Describing the emergence of the scientific method in the field of health.
But no one could definitely say what was true and what was bunk.
One physician had attempted to change that. On May 25, 1747, twenty-two years before Napoleon's birth, an experiment took place on board the Royal Navy warship Salisbury that would change the course of medicine.
The doctor's name was James Lind, and he was a Royal Navy surgeon and a specialist in diseases that affected mariners. Just thirty-one, the Scottish-born doctor had sailed all over the world as a surgeon's mate, watching men die from typhus and scurvy from the west coast of Africa to the ports of Jamaica. He knew that the two maladies killed far more sailors than the king's enemies ever managed to. Lind would do remarkable work in the understanding of both.
Lind's 1747 experiment looked at scurvy. Twelve sailors who had the illness were divided into six groups. The accommodations and diet of all the sailors were identical, but each received a different remedy: one group received cider; one got seawater; another, "elixir of vitriol"; the fifth group, two oranges and a lemon; and the sixth, a mix of spices and barley water. It was the first documented clinical trial in medical history.
"I shall propose nothing dictated merely from theory," wrote Lind. "But shall confirm all by experience and facts, the surest and most unerring guides." This in itself was revolutionary, in an age when so much superstition and ancient theory overlay the world of medicine. When the sailors who received the citrus recovered completely, and the others did not, Lind had proved that orange and lemon juice was the true and universal corrective for the disease. He had created a blind test whose results were irrefutable.

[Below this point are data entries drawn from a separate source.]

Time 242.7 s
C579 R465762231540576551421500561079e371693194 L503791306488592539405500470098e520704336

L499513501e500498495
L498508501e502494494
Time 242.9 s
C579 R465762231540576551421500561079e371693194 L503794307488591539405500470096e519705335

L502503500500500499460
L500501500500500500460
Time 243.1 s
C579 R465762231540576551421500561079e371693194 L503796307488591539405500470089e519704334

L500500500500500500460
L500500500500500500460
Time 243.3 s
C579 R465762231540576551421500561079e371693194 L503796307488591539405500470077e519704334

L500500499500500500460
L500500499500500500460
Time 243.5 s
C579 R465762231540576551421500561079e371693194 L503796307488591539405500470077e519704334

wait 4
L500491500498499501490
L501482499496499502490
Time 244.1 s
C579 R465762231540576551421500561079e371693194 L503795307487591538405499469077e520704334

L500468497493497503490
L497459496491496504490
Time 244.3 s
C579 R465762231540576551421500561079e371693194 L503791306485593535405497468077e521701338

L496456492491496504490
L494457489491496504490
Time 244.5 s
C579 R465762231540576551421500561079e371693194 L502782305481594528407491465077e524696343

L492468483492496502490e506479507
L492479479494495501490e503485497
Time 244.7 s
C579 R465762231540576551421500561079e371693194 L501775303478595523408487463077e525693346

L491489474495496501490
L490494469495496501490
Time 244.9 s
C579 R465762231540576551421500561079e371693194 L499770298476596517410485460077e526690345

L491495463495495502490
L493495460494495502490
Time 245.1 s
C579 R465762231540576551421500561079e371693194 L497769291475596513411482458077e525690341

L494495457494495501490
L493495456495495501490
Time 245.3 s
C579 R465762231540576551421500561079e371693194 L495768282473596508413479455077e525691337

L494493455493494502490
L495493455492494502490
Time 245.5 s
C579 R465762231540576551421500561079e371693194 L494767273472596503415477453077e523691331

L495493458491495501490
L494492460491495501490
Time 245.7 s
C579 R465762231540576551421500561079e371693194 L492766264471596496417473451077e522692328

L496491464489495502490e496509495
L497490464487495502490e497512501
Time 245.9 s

It wasn't the oranges and the lemons that constituted the breakthrough, as using citrus had been one of the folk remedies against scurvy for well over a century. And, in fact, Lind didn't propose that scurvy was a deficiency disease caused by lack of a mineral (vitamin C, as it turned out) contained in the fruit. He thought that moist air blocked the pores in scurvy patients, and that lemon juice helped toxins escape the body through the skin. But he didn't need to know why the cure worked so long as he knew that it did. This is what the blind test proved. He had invented a way of evaluating medical knowledge.
When it came to the other great killer of mariners, typhus, Lind made signal contribution in a 1763 paper. The Royal Navy at the time took anybody for its ranks, often by force: slums, criminal courts, and taverns were swept for new recruits, who often came to the ships infested with lice and bacteria. The surgeon recommended that the newcomers be sent to a receiving ship and quarantined there for a few weeks to see if any diseases revealed themselves. They were given hot baths, and their old clothes were thrown away and a fresh set provided. By the time the men went on board their new ships, the sick had been culled from their ranks.
The British Admiralty didn't implement the typhus-defeating quarantine until 1781 and didn't fully provide an allotment of citrus until the 1790s, but when these measures were implemented piecemeal, the results were astonishing. In the months before the 1795 Battle of Quiberon, Lind instructed that provision ships carrying fresh vegetables and citrus fruits be ferried to the twenty-three ships of the line blockading French Ports. On the day of battle, out of 14,000 men, only about 20 were listed as sick and unfit for duty, an unheard-of number for an eighteenth-century fleet. One of Lind's biographers estimated that his recommendations added the equivalent of six warships to the British fleet that day, in which the British decimated the French. The Royal Navy's policy of blockading ports, so devastating to Napoleon's plans for defeating the English commercially, would have been unthinkable had scurvy or typhus been allowed to ravage its crews.
Taking Lind's warning about noxious air seriously, British captains paid attention to the cleanliness of their ships, regularly airing them out and scouring the bedding and sailors' clothing. The incidence of typhus in the Royal Navy dropped dramatically. Lind remarked that for the first time in history, sailors "enjoy a better state of health upon a watery element, than it can well be imagined so great a number of people would enjoy, on the most healthful spot of ground in the world."
The navy's procedures proved that a large military institution could keep infectious disease at bay indefinitely. In a sense, typhus had been "cured." But there were many times when the mystery of typhus was believed to be solved; in fact, it was "solved" over and over again, but the insight kept slipping away.
Why didn't Lind's insight hold? Why didn't Dr. Larrey and his colleagues adopt Lind's protocols for preventing typhus? And why, at the very least, didn't they use his idea of the blind test to evaluate different treatments and prevention methods?
Simply put, because the breakthrough Lind ushered in - the idea of an empirical test that measured the effects of disease on all men uniformly - went so radically against the reigning ideas of the time: specificity and miasmism. The blind test entered a different mental and theoretical world than exists today. Medicine was not the uniform place we know, where s discovery in Berlin or California is tested, reviewed, published, put through clinical trials, and then adopted worldwide. Lind couldn't with one stroke realign centuries of though on the humors, on the origins of different fevers and the effects of weather. Medicine was a spooky art, and Lind's insights would need many decades, and further breakthroughs in the areas of disease theory, to change history.